The investment in cabling and associated infrastructure - to be delivered over the next two years - will support the provision of 1,800 new ultra-rapid charging points at motorway service areas (a tripling of the current network) as well as a further 1,750 charge points in towns and cities.
The regulator says that a massive upgrade is needed to Britain's cables, substations and other infrastructure to support the anticipated new demand for electricity. It says that the investment is 'part of a programme for safe, secure and clean energy' with £40 billion confirmed already and more to follow in 2022.
Ofgem says that 204 shovel-ready, low carbon projects targeted across England, Scotland and Wales.
Jonathan Brearley, chief executive of Ofgem said: “This £300 million down payment is just the start of building back a greener energy network which will see well over £40 billion of investment in Britain’s energy networks in the next seven years.
“The payment will support the rapid take up of electric vehicles which will be vital if Britain is to hit its climate change targets. Drivers need to be confident that they can charge their car quickly when they need to. We’re paving the way for the installation of 1,800 ultra-rapid charge points, tripling the number of these public charge points. Drivers will have more charging options for longer journeys.

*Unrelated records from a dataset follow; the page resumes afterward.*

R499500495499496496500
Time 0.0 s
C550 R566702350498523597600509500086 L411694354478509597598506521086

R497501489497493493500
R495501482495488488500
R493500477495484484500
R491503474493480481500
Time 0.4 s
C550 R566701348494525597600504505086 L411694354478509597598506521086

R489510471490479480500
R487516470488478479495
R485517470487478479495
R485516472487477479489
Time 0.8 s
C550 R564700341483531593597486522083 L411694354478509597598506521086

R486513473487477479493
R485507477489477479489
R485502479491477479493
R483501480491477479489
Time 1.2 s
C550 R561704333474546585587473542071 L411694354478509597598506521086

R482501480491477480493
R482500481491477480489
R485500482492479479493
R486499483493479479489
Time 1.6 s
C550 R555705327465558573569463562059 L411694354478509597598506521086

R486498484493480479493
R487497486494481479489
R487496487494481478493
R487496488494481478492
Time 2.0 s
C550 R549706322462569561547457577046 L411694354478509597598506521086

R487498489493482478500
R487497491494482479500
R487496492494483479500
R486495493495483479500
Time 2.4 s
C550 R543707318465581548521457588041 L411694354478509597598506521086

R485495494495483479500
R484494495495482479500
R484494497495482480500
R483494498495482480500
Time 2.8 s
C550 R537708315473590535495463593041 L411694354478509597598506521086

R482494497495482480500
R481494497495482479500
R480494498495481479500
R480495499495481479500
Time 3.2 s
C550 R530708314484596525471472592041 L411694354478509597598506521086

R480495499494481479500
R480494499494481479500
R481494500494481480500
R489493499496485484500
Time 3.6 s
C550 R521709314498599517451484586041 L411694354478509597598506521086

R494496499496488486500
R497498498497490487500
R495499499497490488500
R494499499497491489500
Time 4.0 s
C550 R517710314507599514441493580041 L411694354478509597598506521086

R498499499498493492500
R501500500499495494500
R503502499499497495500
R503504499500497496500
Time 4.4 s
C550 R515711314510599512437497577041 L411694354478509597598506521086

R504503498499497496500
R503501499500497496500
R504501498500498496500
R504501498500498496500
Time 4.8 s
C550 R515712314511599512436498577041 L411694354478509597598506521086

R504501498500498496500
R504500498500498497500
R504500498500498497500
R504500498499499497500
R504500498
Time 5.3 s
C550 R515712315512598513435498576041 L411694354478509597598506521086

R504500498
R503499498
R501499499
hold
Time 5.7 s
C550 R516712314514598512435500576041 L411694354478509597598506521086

Keith Bell, Member of the Climate Change Committee, said: “This joint initiative by Ofgem and the electricity distribution network companies is a welcome development, showing flexibility in the regulatory arrangements in the long-term interests of energy users.
“As well as enabling charging of electric vehicles and the electrification of heat, network investment will provide support for supply chains and, where projects require expansion of the workforce, the creation of new jobs. It will be an essential complement to a smarter power system where innovative information technology and attractive energy tariffs for consumers will ensure we make best use of our electricity system infrastructure.”
In related research, Ofgem found that electric vehicle (EV) owners are three times more likely to say they’re on a time of use tariff than those without an EV and that they're "more open" to embracing changes in how they use their energy.
60% of EV owners also said they would consider smart charging their vehicle to avoid times when electricity is most expensive.
However, while 24% of consumers are planning to buy and EV or a plug-in hybrid electric vehicle (PHEV) in the next five years, 38% said they are unlikely to get an EV in that timescale.
Ofgem has been an engaged participant in the EV Energy Taskforce, the cross-sectoral initiative to maximise the benefits to the energy and transport sectors and to consumers of the electric transition. The initiative is convened by Zemo Partnership.